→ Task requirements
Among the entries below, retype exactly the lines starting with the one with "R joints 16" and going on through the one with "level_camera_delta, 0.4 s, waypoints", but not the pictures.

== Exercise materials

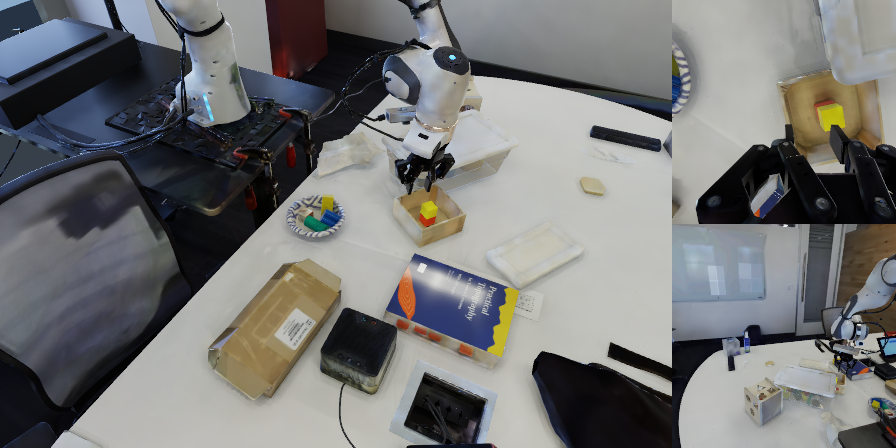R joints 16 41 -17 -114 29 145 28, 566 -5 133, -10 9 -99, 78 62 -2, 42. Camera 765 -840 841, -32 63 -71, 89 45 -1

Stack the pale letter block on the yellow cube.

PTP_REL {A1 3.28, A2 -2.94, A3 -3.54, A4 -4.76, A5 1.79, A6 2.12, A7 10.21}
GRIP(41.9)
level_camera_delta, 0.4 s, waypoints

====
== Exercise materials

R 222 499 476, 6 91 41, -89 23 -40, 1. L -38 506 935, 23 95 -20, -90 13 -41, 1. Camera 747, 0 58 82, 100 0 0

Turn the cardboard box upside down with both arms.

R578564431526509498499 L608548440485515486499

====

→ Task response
R joints 16 41 -17 -114 29 145 28, 566 -5 133, -10 9 -99, 78 62 -2, 42. Camera 765 -840 841, -32 63 -71, 89 45 -1

Stack the pale letter block on the yellow cube.

PTP_REL {A1 3.28, A2 -2.94, A3 -3.54, A4 -4.76, A5 1.79, A6 2.12, A7 10.21}
GRIP(41.9)
level_camera_delta, 0.4 s, waypoints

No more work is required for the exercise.